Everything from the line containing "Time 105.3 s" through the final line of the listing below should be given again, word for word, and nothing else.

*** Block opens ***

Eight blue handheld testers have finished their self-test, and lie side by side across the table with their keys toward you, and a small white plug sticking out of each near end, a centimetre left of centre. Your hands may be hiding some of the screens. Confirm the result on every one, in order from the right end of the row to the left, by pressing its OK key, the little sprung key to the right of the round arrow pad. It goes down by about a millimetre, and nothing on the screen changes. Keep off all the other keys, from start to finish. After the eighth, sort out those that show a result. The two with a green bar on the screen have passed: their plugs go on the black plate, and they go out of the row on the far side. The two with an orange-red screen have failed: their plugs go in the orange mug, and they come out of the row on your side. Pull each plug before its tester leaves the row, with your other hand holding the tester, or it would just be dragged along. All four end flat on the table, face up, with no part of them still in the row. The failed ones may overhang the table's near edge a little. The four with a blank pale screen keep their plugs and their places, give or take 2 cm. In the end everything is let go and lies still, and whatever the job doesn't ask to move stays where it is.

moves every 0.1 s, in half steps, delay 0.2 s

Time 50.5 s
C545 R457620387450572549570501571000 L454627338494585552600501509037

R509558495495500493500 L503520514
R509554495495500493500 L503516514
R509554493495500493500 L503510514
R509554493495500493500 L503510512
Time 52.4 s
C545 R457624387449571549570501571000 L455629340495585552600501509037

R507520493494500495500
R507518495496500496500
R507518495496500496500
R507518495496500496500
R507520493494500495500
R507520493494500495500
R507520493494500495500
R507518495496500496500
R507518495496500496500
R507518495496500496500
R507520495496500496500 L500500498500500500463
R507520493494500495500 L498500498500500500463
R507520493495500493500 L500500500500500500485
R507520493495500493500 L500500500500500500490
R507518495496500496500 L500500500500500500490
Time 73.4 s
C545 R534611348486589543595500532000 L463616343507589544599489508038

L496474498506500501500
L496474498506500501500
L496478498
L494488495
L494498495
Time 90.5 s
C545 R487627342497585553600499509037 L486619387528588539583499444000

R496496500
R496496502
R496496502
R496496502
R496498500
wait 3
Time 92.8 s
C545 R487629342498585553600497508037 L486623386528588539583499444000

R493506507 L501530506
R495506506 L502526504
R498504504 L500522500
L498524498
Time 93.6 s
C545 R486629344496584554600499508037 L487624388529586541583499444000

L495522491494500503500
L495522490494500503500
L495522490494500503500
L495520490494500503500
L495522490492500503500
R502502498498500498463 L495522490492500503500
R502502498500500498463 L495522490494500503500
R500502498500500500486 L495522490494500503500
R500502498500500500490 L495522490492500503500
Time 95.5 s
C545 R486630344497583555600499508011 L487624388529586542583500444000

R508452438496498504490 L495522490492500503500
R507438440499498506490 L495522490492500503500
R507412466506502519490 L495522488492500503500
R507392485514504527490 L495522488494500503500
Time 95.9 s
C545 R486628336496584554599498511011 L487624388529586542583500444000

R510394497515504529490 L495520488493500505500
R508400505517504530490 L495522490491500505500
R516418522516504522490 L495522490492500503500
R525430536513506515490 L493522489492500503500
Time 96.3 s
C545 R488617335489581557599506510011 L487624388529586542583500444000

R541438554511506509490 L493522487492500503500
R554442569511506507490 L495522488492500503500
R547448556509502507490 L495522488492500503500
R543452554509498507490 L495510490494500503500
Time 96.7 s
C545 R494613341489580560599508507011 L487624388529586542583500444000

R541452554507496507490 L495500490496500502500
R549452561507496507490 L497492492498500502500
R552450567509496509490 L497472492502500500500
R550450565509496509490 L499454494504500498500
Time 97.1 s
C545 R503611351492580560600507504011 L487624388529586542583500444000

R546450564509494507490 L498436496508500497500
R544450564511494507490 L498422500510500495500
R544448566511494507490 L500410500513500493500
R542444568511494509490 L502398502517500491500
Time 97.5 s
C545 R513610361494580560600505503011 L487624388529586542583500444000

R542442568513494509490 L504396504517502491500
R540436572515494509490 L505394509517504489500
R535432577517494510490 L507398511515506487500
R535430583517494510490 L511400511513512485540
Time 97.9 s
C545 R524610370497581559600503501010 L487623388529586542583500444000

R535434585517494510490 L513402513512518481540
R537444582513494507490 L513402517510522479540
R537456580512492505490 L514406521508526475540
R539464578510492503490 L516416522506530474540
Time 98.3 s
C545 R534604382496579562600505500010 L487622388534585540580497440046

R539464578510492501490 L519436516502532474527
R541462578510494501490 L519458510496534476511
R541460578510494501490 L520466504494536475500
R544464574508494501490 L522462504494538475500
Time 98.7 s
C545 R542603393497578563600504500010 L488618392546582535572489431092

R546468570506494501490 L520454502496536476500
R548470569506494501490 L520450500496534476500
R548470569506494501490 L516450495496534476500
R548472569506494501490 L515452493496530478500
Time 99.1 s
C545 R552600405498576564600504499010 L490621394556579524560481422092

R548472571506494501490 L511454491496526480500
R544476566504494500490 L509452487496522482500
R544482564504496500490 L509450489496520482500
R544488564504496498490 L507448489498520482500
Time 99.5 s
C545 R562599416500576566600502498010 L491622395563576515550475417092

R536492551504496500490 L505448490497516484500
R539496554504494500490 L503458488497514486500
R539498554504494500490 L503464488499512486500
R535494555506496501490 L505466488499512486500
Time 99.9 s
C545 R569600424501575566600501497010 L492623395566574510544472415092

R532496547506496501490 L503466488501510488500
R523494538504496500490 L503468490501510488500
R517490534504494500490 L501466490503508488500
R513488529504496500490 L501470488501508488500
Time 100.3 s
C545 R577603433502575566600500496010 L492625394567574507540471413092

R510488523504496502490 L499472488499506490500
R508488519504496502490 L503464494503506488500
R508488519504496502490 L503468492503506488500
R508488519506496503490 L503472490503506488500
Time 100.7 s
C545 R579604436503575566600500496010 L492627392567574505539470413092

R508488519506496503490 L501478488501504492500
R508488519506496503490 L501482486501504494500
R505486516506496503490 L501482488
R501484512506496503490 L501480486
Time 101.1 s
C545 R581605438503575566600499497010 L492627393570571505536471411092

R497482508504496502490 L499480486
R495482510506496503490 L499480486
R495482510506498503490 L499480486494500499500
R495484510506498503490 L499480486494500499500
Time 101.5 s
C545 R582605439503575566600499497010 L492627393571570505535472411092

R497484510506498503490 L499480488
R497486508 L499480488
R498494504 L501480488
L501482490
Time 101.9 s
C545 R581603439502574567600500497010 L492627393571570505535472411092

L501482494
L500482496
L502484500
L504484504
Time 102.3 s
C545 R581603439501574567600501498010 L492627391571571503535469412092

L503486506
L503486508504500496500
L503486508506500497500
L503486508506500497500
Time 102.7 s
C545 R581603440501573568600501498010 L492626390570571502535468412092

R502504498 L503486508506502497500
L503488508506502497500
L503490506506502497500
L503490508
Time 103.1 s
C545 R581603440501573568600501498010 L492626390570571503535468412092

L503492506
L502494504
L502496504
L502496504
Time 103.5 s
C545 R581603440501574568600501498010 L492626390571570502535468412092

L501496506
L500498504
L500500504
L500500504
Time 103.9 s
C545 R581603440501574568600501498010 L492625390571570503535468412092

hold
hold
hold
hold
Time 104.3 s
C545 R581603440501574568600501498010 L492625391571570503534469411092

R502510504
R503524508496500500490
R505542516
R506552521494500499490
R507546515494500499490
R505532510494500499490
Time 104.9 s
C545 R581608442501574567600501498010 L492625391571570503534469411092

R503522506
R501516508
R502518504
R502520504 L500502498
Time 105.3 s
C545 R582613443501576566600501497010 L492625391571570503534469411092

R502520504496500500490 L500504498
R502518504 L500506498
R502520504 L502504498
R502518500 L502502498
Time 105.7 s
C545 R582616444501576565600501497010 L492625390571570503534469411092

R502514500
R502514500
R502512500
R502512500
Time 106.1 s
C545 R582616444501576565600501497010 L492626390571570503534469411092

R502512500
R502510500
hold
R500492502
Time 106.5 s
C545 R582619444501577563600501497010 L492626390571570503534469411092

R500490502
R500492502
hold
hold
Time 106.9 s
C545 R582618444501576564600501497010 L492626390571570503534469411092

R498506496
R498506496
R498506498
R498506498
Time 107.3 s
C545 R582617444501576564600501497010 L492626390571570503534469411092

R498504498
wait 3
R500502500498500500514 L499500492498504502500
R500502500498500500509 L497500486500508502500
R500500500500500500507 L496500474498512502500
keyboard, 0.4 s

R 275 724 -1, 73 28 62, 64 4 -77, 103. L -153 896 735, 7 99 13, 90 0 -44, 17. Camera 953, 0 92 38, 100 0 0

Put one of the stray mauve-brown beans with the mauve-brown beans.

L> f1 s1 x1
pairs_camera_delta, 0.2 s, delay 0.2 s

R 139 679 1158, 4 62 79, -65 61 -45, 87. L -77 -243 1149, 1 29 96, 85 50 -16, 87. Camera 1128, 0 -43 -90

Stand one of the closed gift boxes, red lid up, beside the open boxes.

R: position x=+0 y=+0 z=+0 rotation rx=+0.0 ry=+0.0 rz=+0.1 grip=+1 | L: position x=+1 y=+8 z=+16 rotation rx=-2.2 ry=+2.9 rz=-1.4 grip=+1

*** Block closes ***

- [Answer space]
Time 105.3 s
C545 R582613443501576566600501497010 L492625391571570503534469411092

R502520504496500500490 L500504498
R502518504 L500506498
R502520504 L502504498
R502518500 L502502498
Time 105.7 s
C545 R582616444501576565600501497010 L492625390571570503534469411092

R502514500
R502514500
R502512500
R502512500
Time 106.1 s
C545 R582616444501576565600501497010 L492626390571570503534469411092

R502512500
R502510500
hold
R500492502
Time 106.5 s
C545 R582619444501577563600501497010 L492626390571570503534469411092

R500490502
R500492502
hold
hold
Time 106.9 s
C545 R582618444501576564600501497010 L492626390571570503534469411092

R498506496
R498506496
R498506498
R498506498
Time 107.3 s
C545 R582617444501576564600501497010 L492626390571570503534469411092

R498504498
wait 3
R500502500498500500514 L499500492498504502500
R500502500498500500509 L497500486500508502500
R500500500500500500507 L496500474498512502500
keyboard, 0.4 s

R 275 724 -1, 73 28 62, 64 4 -77, 103. L -153 896 735, 7 99 13, 90 0 -44, 17. Camera 953, 0 92 38, 100 0 0

Put one of the stray mauve-brown beans with the mauve-brown beans.

L> f1 s1 x1
pairs_camera_delta, 0.2 s, delay 0.2 s

R 139 679 1158, 4 62 79, -65 61 -45, 87. L -77 -243 1149, 1 29 96, 85 50 -16, 87. Camera 1128, 0 -43 -90

Stand one of the closed gift boxes, red lid up, beside the open boxes.

R: position x=+0 y=+0 z=+0 rotation rx=+0.0 ry=+0.0 rz=+0.1 grip=+1 | L: position x=+1 y=+8 z=+16 rotation rx=-2.2 ry=+2.9 rz=-1.4 grip=+1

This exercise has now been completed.